Hi KarelAmer, please could you clarify stratifying on pixel vs fields. I am a bit lost. My view is that Per field there are multiple rows showing readings on each location. Its clear if you group the location readings per field into one and then stratify by the target variable - "label". Or do you mean your were stratifying with Field_id?
Hi DrFad, I group the pixels of each field in one row in order to have only 3,286 training sample then apply stratified sampling one such data.
Thanks for the clarification KarimAmer. So what's the difference between pixel vs field stratification?
Since the metric of the competition is cross entropy, the results will be heavily affected by the class distribution. So if training distribution is different from test distribution, test results will be worse than validation results.
Applying that on our case, it appears that the class distribution in training and testing are very close and splitted on fields not on pixels. So applying pixel stratification will oversample some fields changing the class distribution in training which leads to bad test results.
Here is another example competition where training and test class distributions are different and how fixing that can improve the reuslts: https://www.kaggle.com/c/quora-question-pairs/discussion/31179
I think I understand what you are trying to say. Pixel stratification is stratifying labels before aggregation. Field stratification is stratifying labels after aggregation i. e . Aggregated to 3,286 training samples. Is this correct?
Yes
Thank you Karim, you clarified the problem I was getting. Now I see there is no more difference between my local results and the results on the leaderboard. Can I ask you what approach did you used to tackle the problem? I have started only recently to study this problem and I'm trying to undestand what are the most promising techniques to get good final results.
You are welcome @ESA-Philab. I used deep learning only with various augmentations. I will be happy to share my approach after the code review stage.

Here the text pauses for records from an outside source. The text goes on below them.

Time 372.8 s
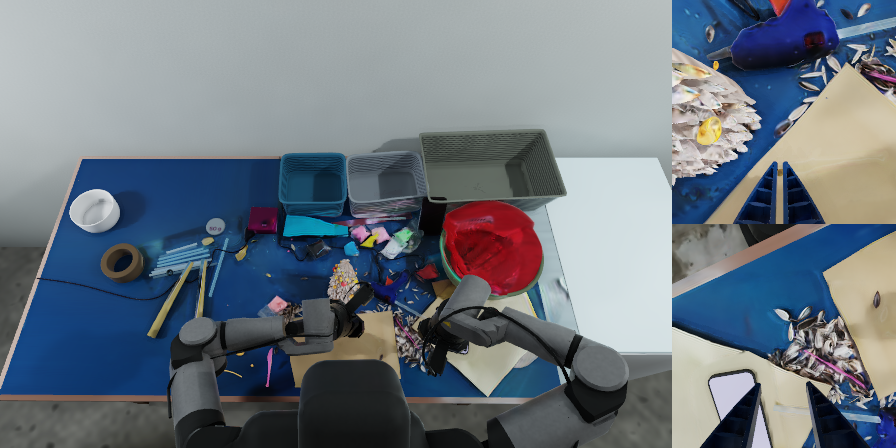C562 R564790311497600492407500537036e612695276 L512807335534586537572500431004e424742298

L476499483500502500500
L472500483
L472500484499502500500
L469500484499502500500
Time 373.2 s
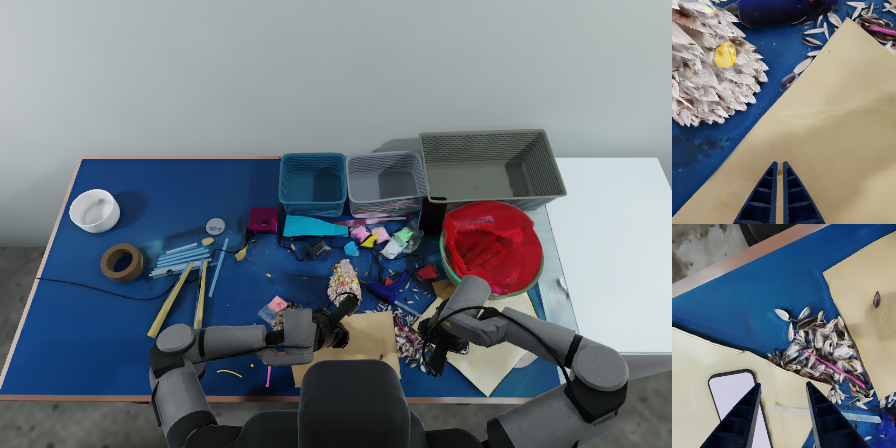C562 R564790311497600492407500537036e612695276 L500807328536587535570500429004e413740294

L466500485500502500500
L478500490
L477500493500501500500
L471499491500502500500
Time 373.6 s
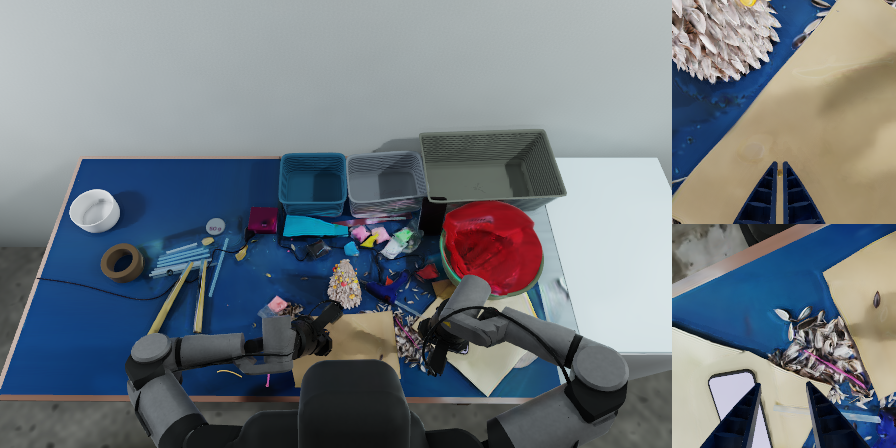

I would be very glad to look at your approach! Thank you for the answers you gave me, I really appreaciate
Happy to help
Karim, first of all congrats for your first position! I would like to ask you if you can share some details of your implementation to study your approach, thank you :)
Thanks a lot for your kind words.
I used a 3-layer conv net (shared across time steps) followed by 3-layer bi-directional GRU net. The input to the network is a crop around the field's center pixel. Extensive augmentations were applied including spatial augmentation, mix-up and time augmenation (randomly dropping one time sample). I will let you know when the implementation is uploaded on github.
Let me know if you have any further questions.